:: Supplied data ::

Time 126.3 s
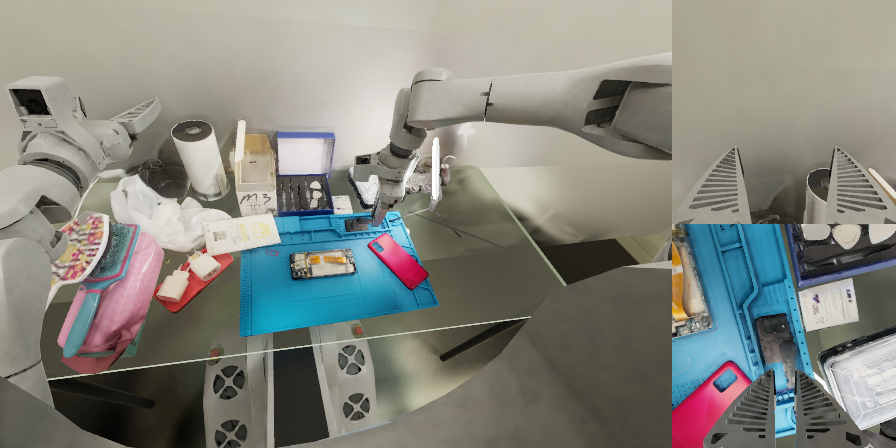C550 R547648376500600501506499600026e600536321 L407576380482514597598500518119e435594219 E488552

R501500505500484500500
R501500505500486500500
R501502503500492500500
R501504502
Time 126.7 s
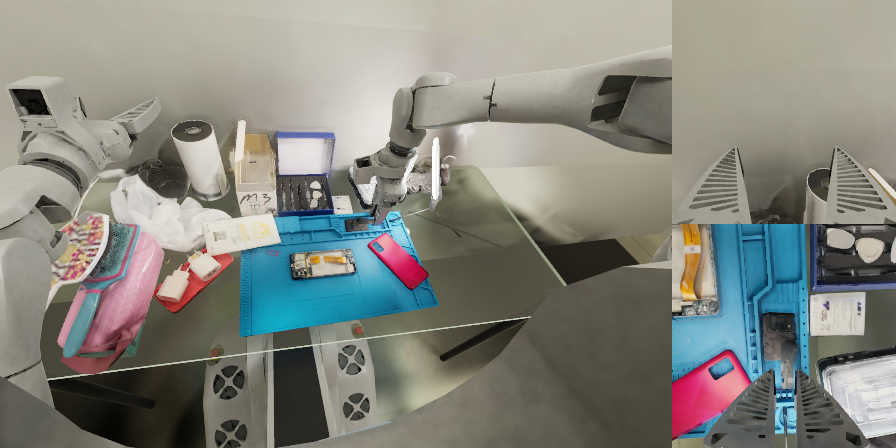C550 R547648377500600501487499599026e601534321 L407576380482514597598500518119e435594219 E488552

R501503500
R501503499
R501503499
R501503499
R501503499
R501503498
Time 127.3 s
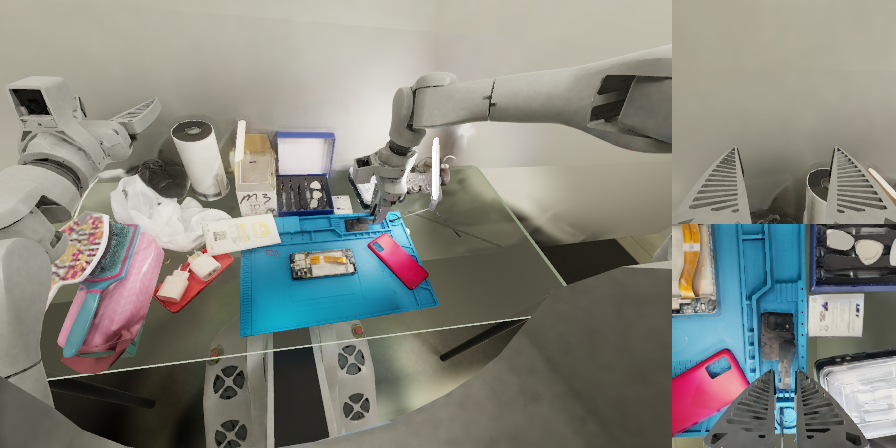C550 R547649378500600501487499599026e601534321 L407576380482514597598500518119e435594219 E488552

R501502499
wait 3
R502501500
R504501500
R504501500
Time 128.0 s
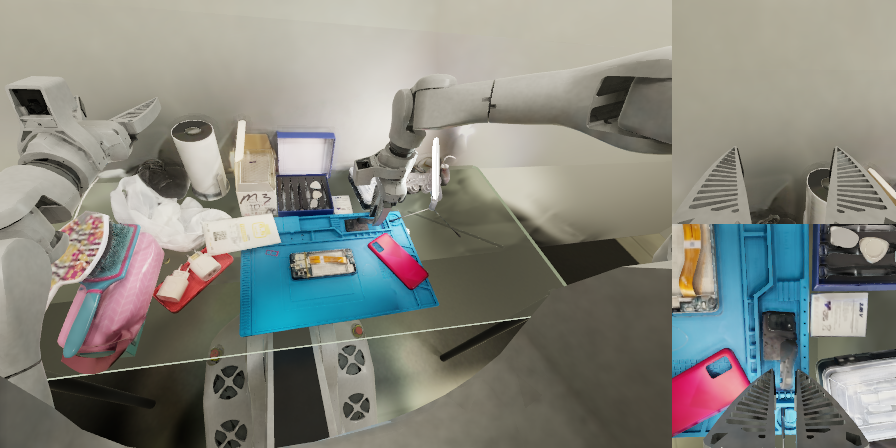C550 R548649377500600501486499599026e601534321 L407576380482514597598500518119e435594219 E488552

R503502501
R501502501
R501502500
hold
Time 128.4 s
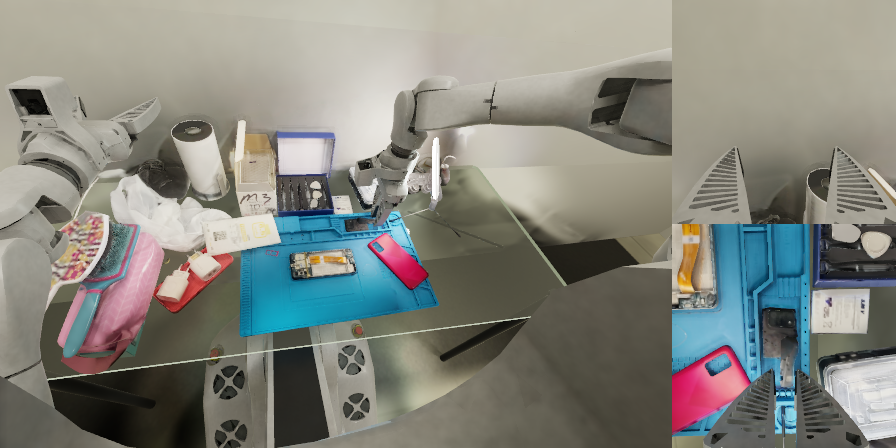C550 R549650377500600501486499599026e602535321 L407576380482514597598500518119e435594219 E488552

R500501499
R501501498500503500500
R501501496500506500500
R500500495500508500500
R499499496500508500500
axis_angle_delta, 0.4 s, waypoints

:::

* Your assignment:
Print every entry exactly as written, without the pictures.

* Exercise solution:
Time 126.3 s
C550 R547648376500600501506499600026e600536321 L407576380482514597598500518119e435594219 E488552

R501500505500484500500
R501500505500486500500
R501502503500492500500
R501504502
Time 126.7 s
C550 R547648377500600501487499599026e601534321 L407576380482514597598500518119e435594219 E488552

R501503500
R501503499
R501503499
R501503499
R501503499
R501503498
Time 127.3 s
C550 R547649378500600501487499599026e601534321 L407576380482514597598500518119e435594219 E488552

R501502499
wait 3
R502501500
R504501500
R504501500
Time 128.0 s
C550 R548649377500600501486499599026e601534321 L407576380482514597598500518119e435594219 E488552

R503502501
R501502501
R501502500
hold
Time 128.4 s
C550 R549650377500600501486499599026e602535321 L407576380482514597598500518119e435594219 E488552

R500501499
R501501498500503500500
R501501496500506500500
R500500495500508500500
R499499496500508500500
axis_angle_delta, 0.4 s, waypoints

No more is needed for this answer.